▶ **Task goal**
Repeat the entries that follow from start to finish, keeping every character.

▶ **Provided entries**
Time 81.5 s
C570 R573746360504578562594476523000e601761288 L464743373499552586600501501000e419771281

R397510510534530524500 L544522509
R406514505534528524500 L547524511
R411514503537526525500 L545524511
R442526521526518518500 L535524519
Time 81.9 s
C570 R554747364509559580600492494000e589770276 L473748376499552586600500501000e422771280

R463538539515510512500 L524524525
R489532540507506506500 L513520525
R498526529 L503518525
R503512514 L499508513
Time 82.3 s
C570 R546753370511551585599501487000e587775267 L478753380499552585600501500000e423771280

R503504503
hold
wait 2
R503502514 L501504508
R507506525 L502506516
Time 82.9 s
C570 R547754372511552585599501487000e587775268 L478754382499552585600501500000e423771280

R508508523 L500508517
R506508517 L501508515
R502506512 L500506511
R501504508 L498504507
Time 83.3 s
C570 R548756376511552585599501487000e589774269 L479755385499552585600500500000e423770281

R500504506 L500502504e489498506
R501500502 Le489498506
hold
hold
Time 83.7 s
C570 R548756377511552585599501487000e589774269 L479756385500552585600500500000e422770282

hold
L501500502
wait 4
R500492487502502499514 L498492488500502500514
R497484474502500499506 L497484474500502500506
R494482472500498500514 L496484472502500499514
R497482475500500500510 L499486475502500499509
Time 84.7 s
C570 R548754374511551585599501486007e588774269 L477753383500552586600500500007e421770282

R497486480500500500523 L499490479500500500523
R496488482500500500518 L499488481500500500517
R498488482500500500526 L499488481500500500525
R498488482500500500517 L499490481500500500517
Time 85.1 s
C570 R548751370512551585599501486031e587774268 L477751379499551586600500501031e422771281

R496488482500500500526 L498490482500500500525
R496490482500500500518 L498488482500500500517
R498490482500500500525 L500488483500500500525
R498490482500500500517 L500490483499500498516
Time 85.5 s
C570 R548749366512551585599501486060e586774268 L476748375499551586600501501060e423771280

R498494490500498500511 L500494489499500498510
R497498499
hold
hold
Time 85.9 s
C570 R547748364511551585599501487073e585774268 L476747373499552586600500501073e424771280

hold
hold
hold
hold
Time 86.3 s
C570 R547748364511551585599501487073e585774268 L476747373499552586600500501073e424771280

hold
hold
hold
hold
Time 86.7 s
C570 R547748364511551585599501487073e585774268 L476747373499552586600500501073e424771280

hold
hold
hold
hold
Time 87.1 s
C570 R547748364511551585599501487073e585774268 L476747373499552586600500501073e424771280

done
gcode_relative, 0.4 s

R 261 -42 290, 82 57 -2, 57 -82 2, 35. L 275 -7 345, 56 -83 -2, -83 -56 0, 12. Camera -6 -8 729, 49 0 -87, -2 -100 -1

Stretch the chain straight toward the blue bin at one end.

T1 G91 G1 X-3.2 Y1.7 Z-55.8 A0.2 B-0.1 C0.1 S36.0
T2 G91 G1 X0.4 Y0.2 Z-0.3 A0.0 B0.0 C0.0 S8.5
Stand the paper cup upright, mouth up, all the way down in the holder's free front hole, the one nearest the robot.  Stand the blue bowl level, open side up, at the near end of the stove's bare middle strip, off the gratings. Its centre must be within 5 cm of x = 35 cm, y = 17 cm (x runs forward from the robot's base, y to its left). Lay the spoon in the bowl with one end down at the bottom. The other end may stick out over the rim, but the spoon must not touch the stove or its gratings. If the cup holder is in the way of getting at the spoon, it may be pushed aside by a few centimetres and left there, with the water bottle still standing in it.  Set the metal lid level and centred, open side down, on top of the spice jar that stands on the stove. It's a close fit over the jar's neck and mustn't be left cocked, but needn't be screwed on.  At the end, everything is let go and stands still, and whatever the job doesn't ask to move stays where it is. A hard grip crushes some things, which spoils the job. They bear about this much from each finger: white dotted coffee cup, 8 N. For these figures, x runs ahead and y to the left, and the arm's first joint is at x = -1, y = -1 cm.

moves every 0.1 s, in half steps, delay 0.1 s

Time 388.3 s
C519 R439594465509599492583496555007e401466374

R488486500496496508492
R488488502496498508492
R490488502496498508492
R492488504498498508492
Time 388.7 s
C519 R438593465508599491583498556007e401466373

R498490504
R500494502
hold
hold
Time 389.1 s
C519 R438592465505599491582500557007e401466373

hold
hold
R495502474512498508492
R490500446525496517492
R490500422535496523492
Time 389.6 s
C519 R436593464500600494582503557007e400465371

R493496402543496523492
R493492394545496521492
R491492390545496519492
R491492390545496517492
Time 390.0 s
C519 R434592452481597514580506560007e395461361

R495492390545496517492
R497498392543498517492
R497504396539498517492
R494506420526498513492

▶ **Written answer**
Time 81.5 s
C570 R573746360504578562594476523000e601761288 L464743373499552586600501501000e419771281

R397510510534530524500 L544522509
R406514505534528524500 L547524511
R411514503537526525500 L545524511
R442526521526518518500 L535524519
Time 81.9 s
C570 R554747364509559580600492494000e589770276 L473748376499552586600500501000e422771280

R463538539515510512500 L524524525
R489532540507506506500 L513520525
R498526529 L503518525
R503512514 L499508513
Time 82.3 s
C570 R546753370511551585599501487000e587775267 L478753380499552585600501500000e423771280

R503504503
hold
wait 2
R503502514 L501504508
R507506525 L502506516
Time 82.9 s
C570 R547754372511552585599501487000e587775268 L478754382499552585600501500000e423771280

R508508523 L500508517
R506508517 L501508515
R502506512 L500506511
R501504508 L498504507
Time 83.3 s
C570 R548756376511552585599501487000e589774269 L479755385499552585600500500000e423770281

R500504506 L500502504e489498506
R501500502 Le489498506
hold
hold
Time 83.7 s
C570 R548756377511552585599501487000e589774269 L479756385500552585600500500000e422770282

hold
L501500502
wait 4
R500492487502502499514 L498492488500502500514
R497484474502500499506 L497484474500502500506
R494482472500498500514 L496484472502500499514
R497482475500500500510 L499486475502500499509
Time 84.7 s
C570 R548754374511551585599501486007e588774269 L477753383500552586600500500007e421770282

R497486480500500500523 L499490479500500500523
R496488482500500500518 L499488481500500500517
R498488482500500500526 L499488481500500500525
R498488482500500500517 L499490481500500500517
Time 85.1 s
C570 R548751370512551585599501486031e587774268 L477751379499551586600500501031e422771281

R496488482500500500526 L498490482500500500525
R496490482500500500518 L498488482500500500517
R498490482500500500525 L500488483500500500525
R498490482500500500517 L500490483499500498516
Time 85.5 s
C570 R548749366512551585599501486060e586774268 L476748375499551586600501501060e423771280

R498494490500498500511 L500494489499500498510
R497498499
hold
hold
Time 85.9 s
C570 R547748364511551585599501487073e585774268 L476747373499552586600500501073e424771280

hold
hold
hold
hold
Time 86.3 s
C570 R547748364511551585599501487073e585774268 L476747373499552586600500501073e424771280

hold
hold
hold
hold
Time 86.7 s
C570 R547748364511551585599501487073e585774268 L476747373499552586600500501073e424771280

hold
hold
hold
hold
Time 87.1 s
C570 R547748364511551585599501487073e585774268 L476747373499552586600500501073e424771280

done
gcode_relative, 0.4 s

R 261 -42 290, 82 57 -2, 57 -82 2, 35. L 275 -7 345, 56 -83 -2, -83 -56 0, 12. Camera -6 -8 729, 49 0 -87, -2 -100 -1

Stretch the chain straight toward the blue bin at one end.

T1 G91 G1 X-3.2 Y1.7 Z-55.8 A0.2 B-0.1 C0.1 S36.0
T2 G91 G1 X0.4 Y0.2 Z-0.3 A0.0 B0.0 C0.0 S8.5
Stand the paper cup upright, mouth up, all the way down in the holder's free front hole, the one nearest the robot.  Stand the blue bowl level, open side up, at the near end of the stove's bare middle strip, off the gratings. Its centre must be within 5 cm of x = 35 cm, y = 17 cm (x runs forward from the robot's base, y to its left). Lay the spoon in the bowl with one end down at the bottom. The other end may stick out over the rim, but the spoon must not touch the stove or its gratings. If the cup holder is in the way of getting at the spoon, it may be pushed aside by a few centimetres and left there, with the water bottle still standing in it.  Set the metal lid level and centred, open side down, on top of the spice jar that stands on the stove. It's a close fit over the jar's neck and mustn't be left cocked, but needn't be screwed on.  At the end, everything is let go and stands still, and whatever the job doesn't ask to move stays where it is. A hard grip crushes some things, which spoils the job. They bear about this much from each finger: white dotted coffee cup, 8 N. For these figures, x runs ahead and y to the left, and the arm's first joint is at x = -1, y = -1 cm.

moves every 0.1 s, in half steps, delay 0.1 s

Time 388.3 s
C519 R439594465509599492583496555007e401466374

R488486500496496508492
R488488502496498508492
R490488502496498508492
R492488504498498508492
Time 388.7 s
C519 R438593465508599491583498556007e401466373

R498490504
R500494502
hold
hold
Time 389.1 s
C519 R438592465505599491582500557007e401466373

hold
hold
R495502474512498508492
R490500446525496517492
R490500422535496523492
Time 389.6 s
C519 R436593464500600494582503557007e400465371

R493496402543496523492
R493492394545496521492
R491492390545496519492
R491492390545496517492
Time 390.0 s
C519 R434592452481597514580506560007e395461361

R495492390545496517492
R497498392543498517492
R497504396539498517492
R494506420526498513492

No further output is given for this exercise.